4. Enhanced customer service
Predictive insights help you understand customer behavior and identify ways to enhance customer service. You can improve customer interactions by responding in real time and offering solutions based on the customer's preferences and purchasing history before a question turns into a complaint.
Predictive analytics can also help forecast future behaviors and offer relevant products or services to meet the customer’s emerging wants and needs. Netflix’s AI-powered content suggestion is an example of predictive analytics improving customer service—in this case, by serving customers personalized content based on their watch history.
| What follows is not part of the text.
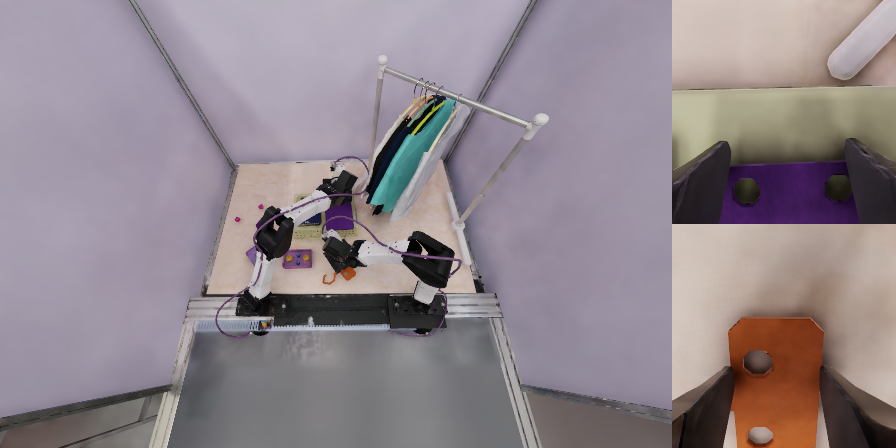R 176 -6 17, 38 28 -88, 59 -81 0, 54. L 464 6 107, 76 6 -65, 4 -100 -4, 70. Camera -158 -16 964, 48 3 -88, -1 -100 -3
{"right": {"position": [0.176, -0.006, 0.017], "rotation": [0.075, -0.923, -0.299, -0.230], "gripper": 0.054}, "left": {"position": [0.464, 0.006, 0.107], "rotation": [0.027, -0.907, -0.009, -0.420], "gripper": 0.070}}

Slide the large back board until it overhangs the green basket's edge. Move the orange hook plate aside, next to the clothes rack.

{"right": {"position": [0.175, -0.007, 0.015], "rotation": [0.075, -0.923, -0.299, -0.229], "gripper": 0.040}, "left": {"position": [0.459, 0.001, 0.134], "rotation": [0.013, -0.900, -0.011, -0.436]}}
4 ways to use AI-powered predictive analytics
AI predictive analytics have become relevant across many industries, including:
1. Logistics
Predictive analytics is a key facet of supply chain optimization—forecasting demands, identifying bottlenecks, and ensuring materials arrive at their destination. Predictive maintenance reduces downtime and improves operations. For example, DHL invested millions of dollars into integrating predictive analytics into its supply chain, which helps its operations adapt to real-time demands.
2. Finance
When it comes to risk management, financial institutions rely on AI predictive analytics to improve fraud detection, create financial projections, and make informed decisions ahead of market shifts. On an individual level, financial institutions use predictive analytics to assess creditworthiness.
3. Retail
Ecommerce and in-person retailers lean on predictive insights to better understand customer behavior, personalize shopping experiences, and improve inventory management. For example, Walmart uses AI predictive analytics to predict demand and maintain relevant stock. By analyzing purchasing patterns you can anticipate trends, improve sustainable practices, and hone your marketing strategies.
4. Health care
In the health care field, predictive analytics are utilized to maximize patient outcomes. Medical data analysis identifies risk factors, personalizes treatments, and predicts disease progression. For example, Mayo Clinic uses predictive analytics to analyze its electronic health record data, predicting the likelihood of chronic diseases like diabetes.
AI predictive analytics FAQ
How is AI used in predictive analytics?
AI enhances predictive analytics by automating data analysis and identifying patterns. It creates accurate forecasts that provide visibility into large datasets, improve decision-making, and reduce the need for human intervention.
Is ChatGPT generative AI or predictive AI?
ChatGPT is a generative AI model—it creates text based on learned patterns, much like language generated from the human brain. Generative AI produces new content, while predictive AI forecasts specific outcomes.
What is the main goal of AI predictive analytics?
Predictive analytics is designed to anticipate trends and future outcomes, offering insights that optimize business processes and improve efficiency.